Melawan Negara Belanda
Awal tahun 1950- Pengacara Van der Have, mengajukan tuntutan ke Pengadilan perang, ganti rugi hampir dua ratus ribu gulden atas kematian suaminya. Dalam reaksi yang diterimanya bahwa Belanda tidak bertanggung jawab dalam hal ini wanprestasi. Pada tahun 1950 Indonesia sudah merdeka, dan Belanda menunjukkan bahwa Indonesia melalui penyerahan kedaulatan, kepribadian hukum dari kedaulatan Dutch east-Indies telah diambil. Singkatnya: Negara belanda berpendapat bahwa Van der Have meminta ganti rugi kepada pemerintah Indonesia, bukan Belanda.
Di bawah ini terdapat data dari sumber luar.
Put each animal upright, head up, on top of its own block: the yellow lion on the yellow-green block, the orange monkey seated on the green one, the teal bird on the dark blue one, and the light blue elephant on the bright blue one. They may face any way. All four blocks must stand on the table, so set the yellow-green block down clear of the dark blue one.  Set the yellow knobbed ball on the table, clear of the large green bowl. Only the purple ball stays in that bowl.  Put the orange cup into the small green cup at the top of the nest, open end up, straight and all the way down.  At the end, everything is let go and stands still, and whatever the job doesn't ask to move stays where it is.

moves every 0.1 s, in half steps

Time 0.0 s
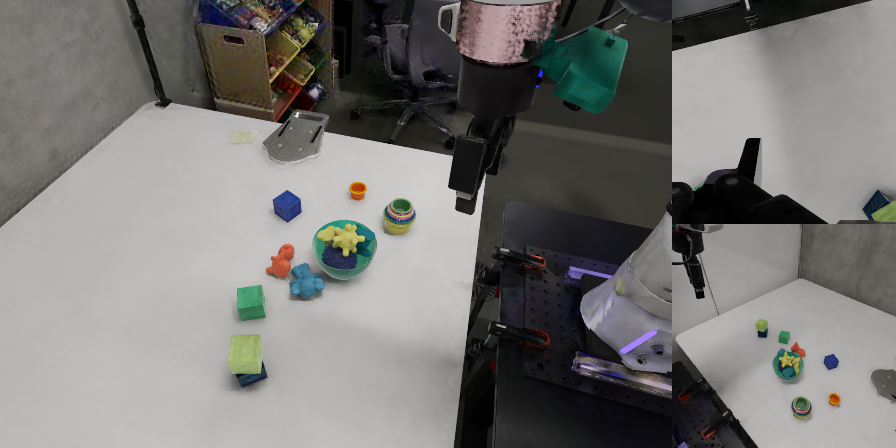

Van der Have kemudian memints bantuan pengacara Karel van Rijckevorsel. Dia menuntut kasus atas nama der Have tuntutan perdata terhadap Negara dan mempersiapkan berkas. Dia menjalani proses persidangan ini selama dua tahun yang panjang, dan pada tanggal 13 januari 1953, Van der Have menerima putusan pengadilan di den Haag, belanda, Negara bertanggung jawab atas pembunuhan suaminya, dan yang Memungkinkan lebih lanjut membayar ganti rugi. Negara menarik banding tapi akhirnya setuju dengan putusan membayar ganti rugi. Pada saat yang sama poin ke Belanda, apapun bentuk pertanggung jawaban. Van der Telah setuju dengan putusan tetapi terus mempertahankan bahwa Belanda harus bertanggung jawab.
Tentara belanda yang terlibat dalam pembunuhan Nasoetion tidak pernah dituntut.